Most DC fast networks run about $0.30–$0.65 per kWh in 2026, with ChargePoint's host-set sites sometimes lower. On top of that, watch for idle fees ($0.40–$1.00/minute after your car finishes if you don't move it) and peak-hour surcharges on some networks. For comparison, charging at home on Level 2 is far cheaper — roughly the equivalent of $0.12–$0.20/kWh — which is why most owners charge at home and use public DC mainly for trips.

What is IONNA?

IONNA is a charging network jointly owned by eight automakers — BMW, GM, Honda, Hyundai, Kia, Mercedes-Benz, Stellantis and Toyota. It crossed 1,000 stalls in early 2026 and is targeting 30,000 by 2030, which would make it the second-largest US network behind Tesla. Its standout features: every stall has both NACS and CCS1 connectors (so no adapter is ever needed), 400 kW hardware, and amenity-rich "Rechargery" sites with lounges and restrooms.

Electrify America vs EVgo — which is better?

They serve different needs. Electrify America is built around highway corridors and high-power 350 kW charging — better for road trips — and is the largest open network, though peak-hour pricing (4–9 PM) can sting. EVgo concentrates on metro areas, often co-located at grocery and retail, making it better for city top-ups than long-distance driving. Both are CCS1 networks (adding NACS), so they work with essentially any modern EV.

Is ChargePoint a fast-charging network?

Mostly not. ChargePoint has the largest raw port count in the US (18,000+), but the overwhelming majority are Level 2 chargers, and ChargePoint doesn't own them — venues buy the hardware and set the price, while ChargePoint runs the app and payment. It's excellent for topping up where you're already parked (work, hotels, shopping), but it isn't a high-power road-trip network like Tesla, IONNA or Electrify America.

How do I know which charging networks my EV can use?

It comes down to your connector. Tesla cars use Superchargers natively. Newer EVs from Ford, GM, Rivian, Hyundai, Kia and others either ship with a native NACS port or come with a manufacturer adapter for Supercharger access, while still using CCS1 networks like Electrify America and EVgo. IONNA works with everyone because it has both plugs. If you're not sure what your specific model and year has, check our NACS checker and adapter guide before relying on a given network.

How reliable are public EV chargers now?

Improving. J.D. Power's 2025 study found "non-charging visits" — pulling up but failing to charge — dropped to 14%, the lowest in four years. Hardware reliability is genuinely getting better. But overall satisfaction actually slipped, because cost, payment friction and unclear pricing have become bigger frustrations than broken chargers — what the industry now calls "charge anxiety." Tesla's Supercharger network has ranked most reliable five years running.

What happened to federal NEVI charging funding?

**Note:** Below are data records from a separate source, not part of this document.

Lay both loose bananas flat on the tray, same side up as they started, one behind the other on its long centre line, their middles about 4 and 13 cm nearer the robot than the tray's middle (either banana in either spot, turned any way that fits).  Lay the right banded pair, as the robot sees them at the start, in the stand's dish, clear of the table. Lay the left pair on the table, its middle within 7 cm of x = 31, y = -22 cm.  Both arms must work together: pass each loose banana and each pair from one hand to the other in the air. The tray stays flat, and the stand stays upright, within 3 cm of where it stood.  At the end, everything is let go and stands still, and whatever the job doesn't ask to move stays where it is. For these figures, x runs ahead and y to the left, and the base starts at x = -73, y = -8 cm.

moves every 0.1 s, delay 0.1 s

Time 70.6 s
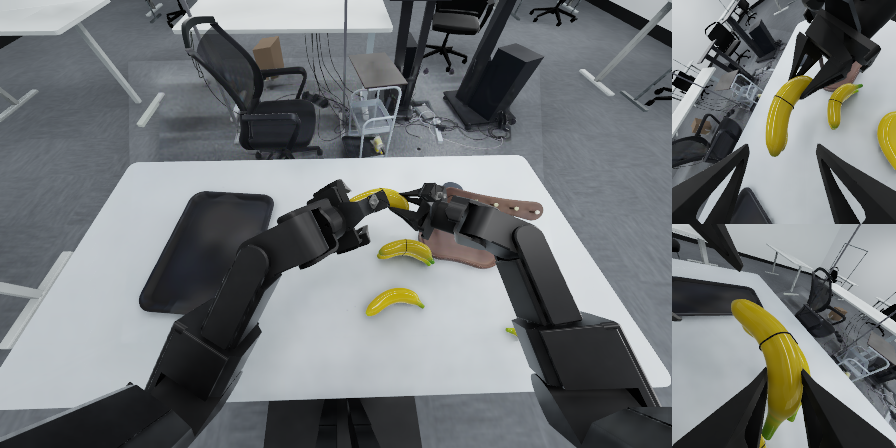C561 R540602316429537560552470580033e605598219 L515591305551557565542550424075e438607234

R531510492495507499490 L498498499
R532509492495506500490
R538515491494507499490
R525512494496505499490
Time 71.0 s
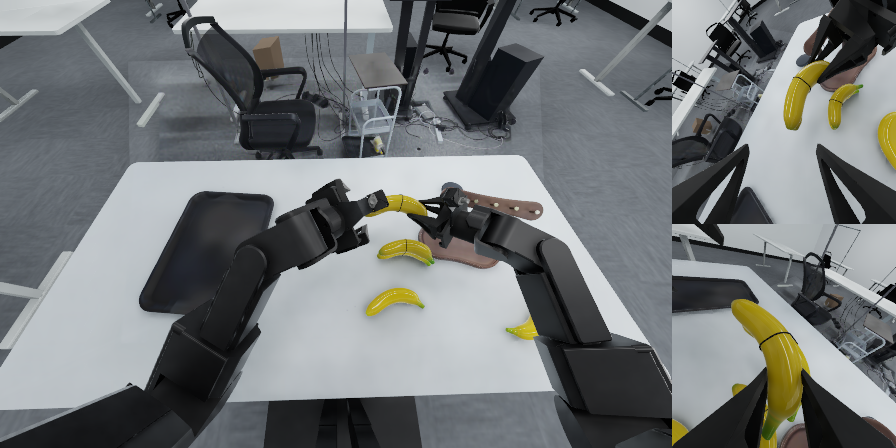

The $5 billion NEVI program — which funds fast chargers along highway corridors — was frozen in February 2025 after a January 2025 executive order. A federal court ruled the freeze unlawful, the FHWA issued new guidance in August 2025, and the program is restarting in 2026 with about $885 million in FY2026 funds flowing to states. Most of today's network was built privately, but NEVI should help fill rural and highway-gap coverage over the next few years.